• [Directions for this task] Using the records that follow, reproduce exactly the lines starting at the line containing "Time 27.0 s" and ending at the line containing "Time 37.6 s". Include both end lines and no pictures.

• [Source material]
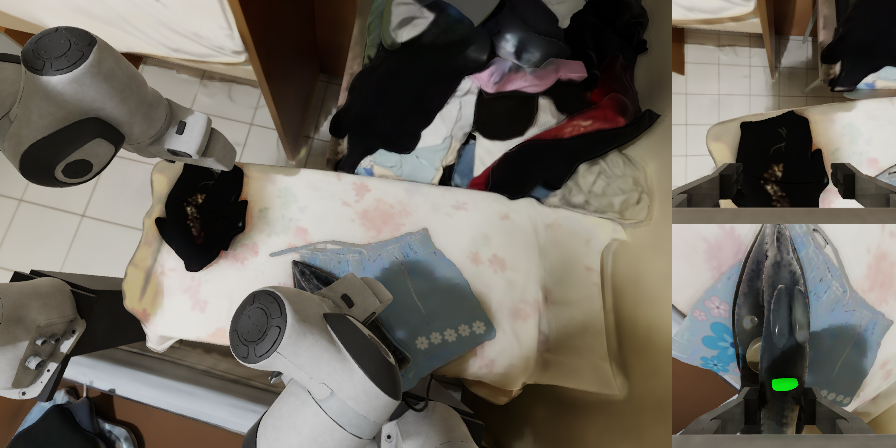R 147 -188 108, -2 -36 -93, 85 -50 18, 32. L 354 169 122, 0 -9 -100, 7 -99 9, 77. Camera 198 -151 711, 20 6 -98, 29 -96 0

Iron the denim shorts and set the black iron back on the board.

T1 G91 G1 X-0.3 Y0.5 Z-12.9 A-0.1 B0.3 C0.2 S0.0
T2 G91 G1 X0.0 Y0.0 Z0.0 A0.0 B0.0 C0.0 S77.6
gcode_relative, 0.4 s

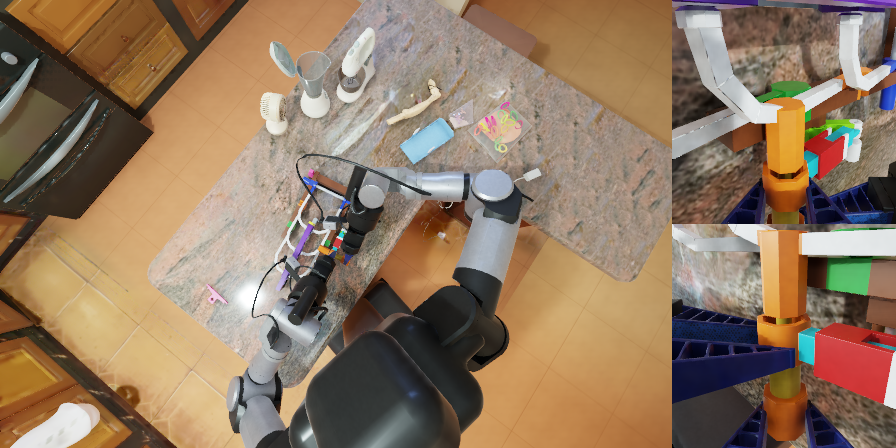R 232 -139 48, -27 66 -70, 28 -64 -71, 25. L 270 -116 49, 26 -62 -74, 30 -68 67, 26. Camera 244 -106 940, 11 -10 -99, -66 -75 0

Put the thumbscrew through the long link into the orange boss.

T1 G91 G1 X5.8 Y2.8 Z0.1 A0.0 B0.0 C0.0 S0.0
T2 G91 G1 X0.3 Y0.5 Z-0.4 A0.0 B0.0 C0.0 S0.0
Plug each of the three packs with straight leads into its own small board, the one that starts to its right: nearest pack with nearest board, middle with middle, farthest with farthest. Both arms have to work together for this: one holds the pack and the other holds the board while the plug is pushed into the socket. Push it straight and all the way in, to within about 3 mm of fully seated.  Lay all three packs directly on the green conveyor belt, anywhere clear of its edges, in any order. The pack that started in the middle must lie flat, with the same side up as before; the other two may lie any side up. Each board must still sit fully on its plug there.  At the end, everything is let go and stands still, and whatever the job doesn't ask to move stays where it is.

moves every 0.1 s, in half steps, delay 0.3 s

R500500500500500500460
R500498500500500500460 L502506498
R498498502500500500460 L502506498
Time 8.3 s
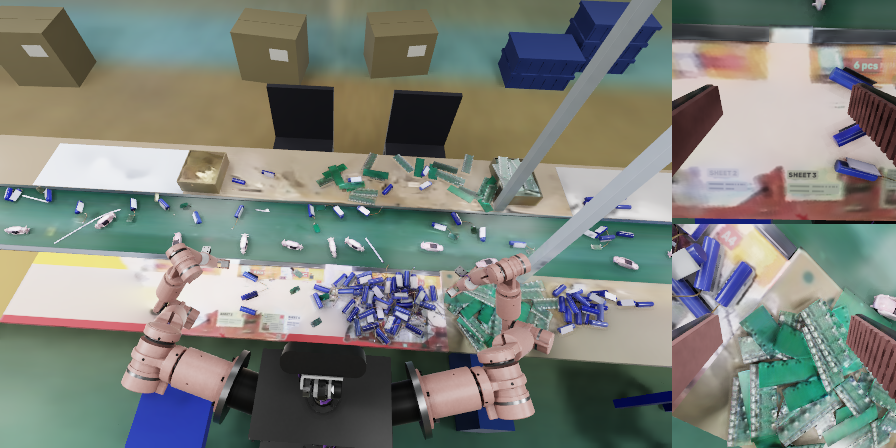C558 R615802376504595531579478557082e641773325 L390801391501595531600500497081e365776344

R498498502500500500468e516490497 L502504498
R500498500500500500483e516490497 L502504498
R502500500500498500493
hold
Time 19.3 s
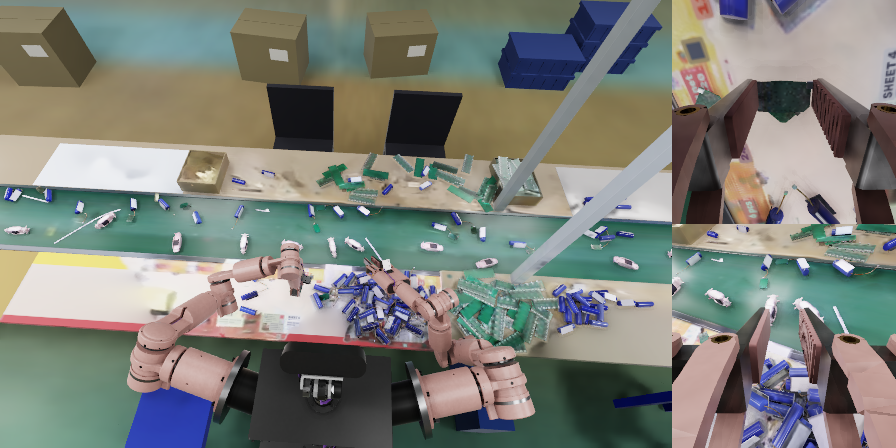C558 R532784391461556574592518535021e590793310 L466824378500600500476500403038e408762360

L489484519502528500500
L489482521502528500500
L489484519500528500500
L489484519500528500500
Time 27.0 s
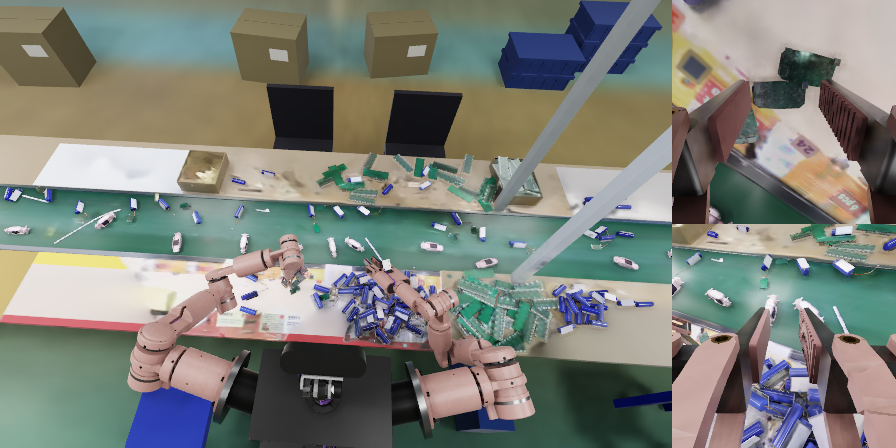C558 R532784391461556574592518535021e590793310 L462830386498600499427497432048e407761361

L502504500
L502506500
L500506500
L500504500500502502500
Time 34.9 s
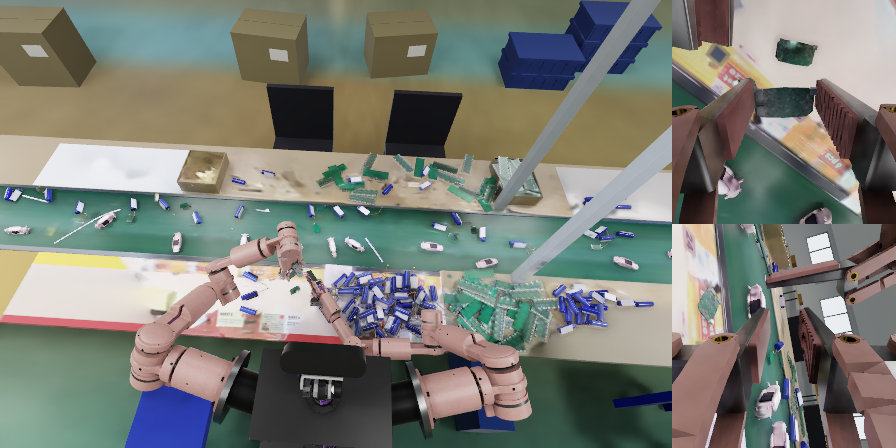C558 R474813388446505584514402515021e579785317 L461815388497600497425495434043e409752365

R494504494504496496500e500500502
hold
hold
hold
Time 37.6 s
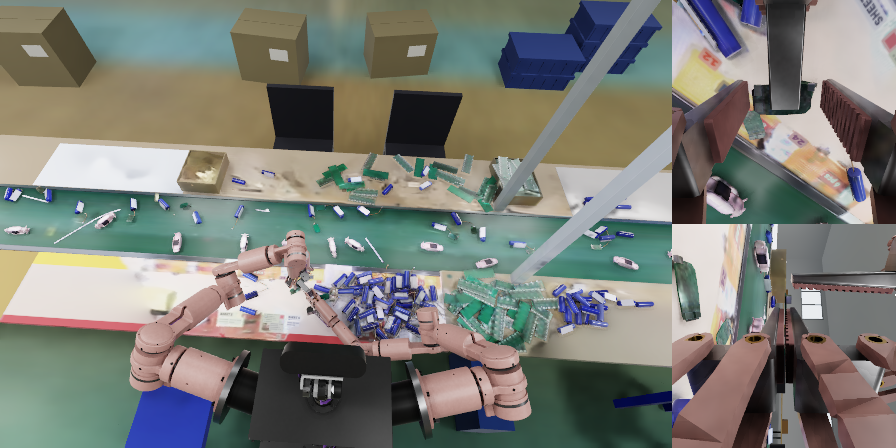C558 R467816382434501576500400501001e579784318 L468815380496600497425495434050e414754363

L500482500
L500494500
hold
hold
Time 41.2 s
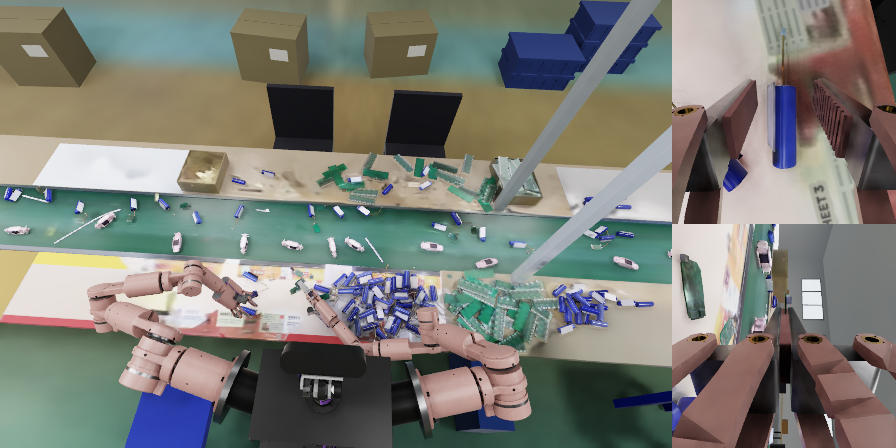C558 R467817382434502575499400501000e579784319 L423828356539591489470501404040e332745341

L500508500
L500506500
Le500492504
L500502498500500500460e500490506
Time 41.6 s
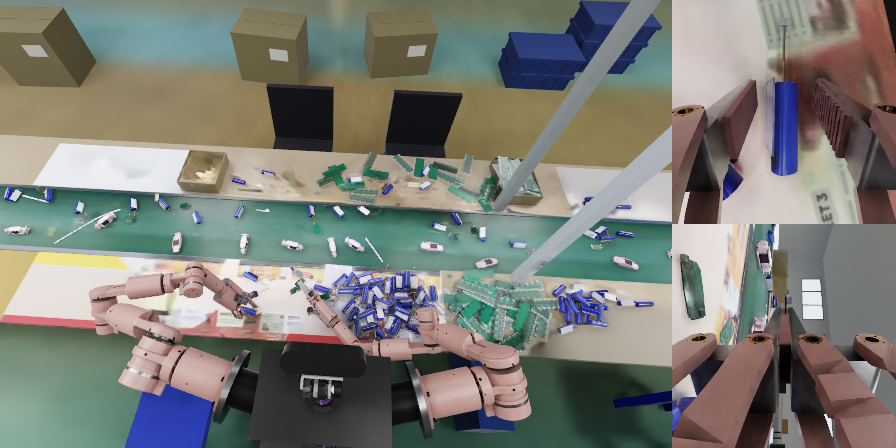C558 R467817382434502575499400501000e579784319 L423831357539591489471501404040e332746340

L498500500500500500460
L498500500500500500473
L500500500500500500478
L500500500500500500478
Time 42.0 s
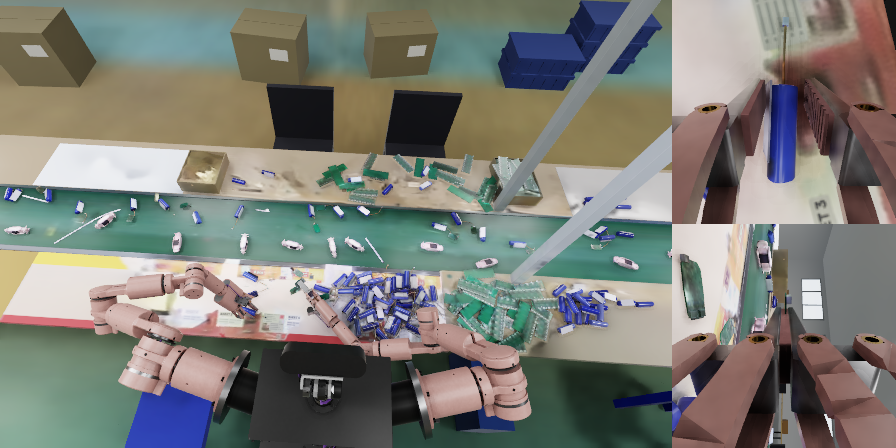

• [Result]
Time 27.0 s
C558 R532784391461556574592518535021e590793310 L462830386498600499427497432048e407761361

L502504500
L502506500
L500506500
L500504500500502502500
Time 34.9 s
C558 R474813388446505584514402515021e579785317 L461815388497600497425495434043e409752365

R494504494504496496500e500500502
hold
hold
hold
Time 37.6 s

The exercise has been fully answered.